Gray Scale Image Captioning Using CNN and LSTM
Gray Scale Image Captioning Using CNN and LSTM
Gray Scale Image Captioning Using CNN and LSTM
https://doi.org/10.22214/ijraset.2022.41589
International Journal for Research in Applied Science & Engineering Technology (IJRASET)
ISSN: 2321-9653; IC Value: 45.98; SJ Impact Factor: 7.538
Volume 10 Issue IV Apr 2022- Available at www.ijraset.com
Abstract: The objective of the project is to generate caption of an image. The process of generating a description of an image
is called image captioning. It requires recognizing the important objects, their attributes, and the relationships among the objects
in an image. With the advancement in Deep learning techniques and availability of huge datasets and computer power, we can
build models that can generate captions for an image. This is what we have implemented in this Python based project where we
have used the deep learning techniques of CNN (Convolutional Neural Networks) and LSTM (Long short term memory) which
is a type of RNN (Recurrent Neural Network) together so that using computer vision computer can recognize the context of an
image and display it in natural language like English. Gray Scale Image captioning can give captions for both monochrome and
color images.
Keywords: Image, Caption, Convolutional Neural Networks, Long Short Term Memory, Recurrent Neural Network
I. INTRODUCTION
Every day, we encounter a large number of images from various sources such as the internet, news articles, document diagrams and
advertisements. These sources contain images that viewers would have to interpret themselves. Most images do not have a
description, but the human can largely understand them without their detailed captions. However, machine needs to interpret some
form of image captions if humans need automatic image captions from it. Image captioning is important for many reasons. Captions
for every image on the internet can lead to faster and descriptively accurate images searches and indexing. Ever since researchers
started working on object recognition in images, it became clear that only providing the names of the objects recognized does not
make such a good impression as a full human-like description. As long as machines do not think, talk, and behave like humans,
natural language descriptions will remain a challenge to be solved. Image captioning has various applications in various fields such
as biomedicine, commerce, web searching and military etc. Social media like Instagram , Facebook etc. can generate captions
automatically from images. Gray Scale Image captioning can give captions for both monochrome and color images of any pixel.

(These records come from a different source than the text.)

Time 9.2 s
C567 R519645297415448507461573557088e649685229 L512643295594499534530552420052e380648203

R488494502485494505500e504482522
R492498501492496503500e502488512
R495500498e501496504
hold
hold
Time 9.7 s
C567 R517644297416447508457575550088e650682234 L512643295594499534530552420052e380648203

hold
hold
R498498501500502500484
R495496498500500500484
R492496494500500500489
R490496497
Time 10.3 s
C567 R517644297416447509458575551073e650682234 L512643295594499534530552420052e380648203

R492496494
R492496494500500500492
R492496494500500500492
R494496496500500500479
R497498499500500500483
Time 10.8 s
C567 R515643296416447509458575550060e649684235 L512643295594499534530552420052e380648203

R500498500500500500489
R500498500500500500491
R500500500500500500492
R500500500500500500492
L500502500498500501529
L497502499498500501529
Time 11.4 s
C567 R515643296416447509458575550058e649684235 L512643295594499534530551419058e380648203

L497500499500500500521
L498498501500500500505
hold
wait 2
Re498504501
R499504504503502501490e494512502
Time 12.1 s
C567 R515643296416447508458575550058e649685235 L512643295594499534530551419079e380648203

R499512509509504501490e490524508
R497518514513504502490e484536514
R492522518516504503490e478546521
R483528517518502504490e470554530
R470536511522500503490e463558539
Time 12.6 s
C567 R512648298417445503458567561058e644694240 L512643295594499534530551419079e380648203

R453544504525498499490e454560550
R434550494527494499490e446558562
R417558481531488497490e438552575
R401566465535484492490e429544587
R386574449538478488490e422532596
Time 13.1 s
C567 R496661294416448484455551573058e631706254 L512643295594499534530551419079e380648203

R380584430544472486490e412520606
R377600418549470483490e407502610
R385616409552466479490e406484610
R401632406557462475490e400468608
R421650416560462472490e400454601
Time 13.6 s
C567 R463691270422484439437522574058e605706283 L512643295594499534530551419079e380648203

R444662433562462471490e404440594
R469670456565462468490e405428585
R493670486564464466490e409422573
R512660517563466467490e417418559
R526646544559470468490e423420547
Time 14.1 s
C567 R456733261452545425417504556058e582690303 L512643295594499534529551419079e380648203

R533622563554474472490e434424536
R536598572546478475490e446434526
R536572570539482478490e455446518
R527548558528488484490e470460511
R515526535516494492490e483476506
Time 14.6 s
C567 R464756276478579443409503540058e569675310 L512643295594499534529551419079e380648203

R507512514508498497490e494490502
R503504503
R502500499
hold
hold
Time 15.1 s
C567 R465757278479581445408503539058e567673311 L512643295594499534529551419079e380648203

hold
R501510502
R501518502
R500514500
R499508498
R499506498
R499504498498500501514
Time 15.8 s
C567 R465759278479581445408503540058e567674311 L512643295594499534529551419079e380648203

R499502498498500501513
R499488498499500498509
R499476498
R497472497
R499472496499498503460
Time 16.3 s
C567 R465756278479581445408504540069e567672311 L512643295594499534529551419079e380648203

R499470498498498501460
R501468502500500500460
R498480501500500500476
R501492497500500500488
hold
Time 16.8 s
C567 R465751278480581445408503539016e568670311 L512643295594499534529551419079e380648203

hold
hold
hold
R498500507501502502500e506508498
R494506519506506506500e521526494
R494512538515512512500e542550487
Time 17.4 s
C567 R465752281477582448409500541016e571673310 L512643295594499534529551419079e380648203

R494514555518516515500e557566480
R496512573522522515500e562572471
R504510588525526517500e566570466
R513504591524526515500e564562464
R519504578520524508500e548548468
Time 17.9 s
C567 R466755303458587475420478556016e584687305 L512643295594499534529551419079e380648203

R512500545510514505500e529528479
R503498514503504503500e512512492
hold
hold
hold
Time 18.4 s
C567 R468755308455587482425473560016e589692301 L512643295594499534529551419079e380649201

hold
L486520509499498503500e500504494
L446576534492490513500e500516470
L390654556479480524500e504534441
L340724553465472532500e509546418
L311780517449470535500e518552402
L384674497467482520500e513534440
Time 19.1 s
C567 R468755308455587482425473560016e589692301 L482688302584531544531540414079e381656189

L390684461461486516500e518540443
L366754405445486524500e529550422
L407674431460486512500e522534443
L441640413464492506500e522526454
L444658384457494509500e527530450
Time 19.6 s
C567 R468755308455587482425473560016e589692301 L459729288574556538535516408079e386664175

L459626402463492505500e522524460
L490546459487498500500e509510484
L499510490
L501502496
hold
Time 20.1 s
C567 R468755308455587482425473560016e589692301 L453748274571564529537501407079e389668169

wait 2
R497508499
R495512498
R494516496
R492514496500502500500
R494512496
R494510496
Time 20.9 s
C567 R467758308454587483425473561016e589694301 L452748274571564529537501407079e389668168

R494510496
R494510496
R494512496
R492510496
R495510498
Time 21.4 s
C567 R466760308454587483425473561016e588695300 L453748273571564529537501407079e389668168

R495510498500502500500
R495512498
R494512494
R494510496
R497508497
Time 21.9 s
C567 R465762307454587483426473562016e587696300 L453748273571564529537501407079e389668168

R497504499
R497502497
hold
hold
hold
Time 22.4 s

Gray scale image caption generator is a task that involves computer vision and natural language processing concepts to recognize
the context of an image and describe them in a natural language like English. In this Python based project, we will have
implemented the caption generator using CNN (Convolutional Neural Networks) and LSTM (Long short term memory). The image
features will be extracted from Xception which is a CNN model trained on the Flickr8k dataset and then we feed the features into
the LSTM model which will be responsible for generating the image captions. Convolutional neural networks are specialized deep
neural networks which can process the data that has input shape like a 2D matrix. Images are easy. It can handle the images that
have been translated, rotated, scaled and changes in perspective. LSTM stands for long short term memory; they are a type of RNN
(recurrent neural network) which is well suited for sequence prediction problems. Based on the previous text, we can predict what
the next word will be. LSTM can carry out relevant information throughout the processing of inputs and with a forget gate, it
discards non-relevant information.
II. LITERATURE SURVEY
In this section, we discuss the three main categories of existing image captioning methods: template-based image captioning,
retrieval-based image captioning, and novel caption generation. Template-based techniques have fixed templates with blank slots to
generate captions. In these systems, the different objects, actions and attributes are first identified and then the gaps in the templates
are filled. For example, Farhadi et al. [1] use three different elements of a scene to fill the template slots for generating image
captions. A Conditional Random Field (CRF) is leveraged by Kulkarni et al. [2] to detect the objects, attributes, and prepositions
before filling in the blanks. Template-based approaches are able to generate grammatically correct captions, but since the templates
are predefined, it cannot generate variable-length captions.
©IJRASET: All Rights are Reserved | SJ Impact Factor 7.538 | ISRA Journal Impact Factor 7.894 | 1566
1566
International Journal for Research in Applied Science & Engineering Technology (IJRASET)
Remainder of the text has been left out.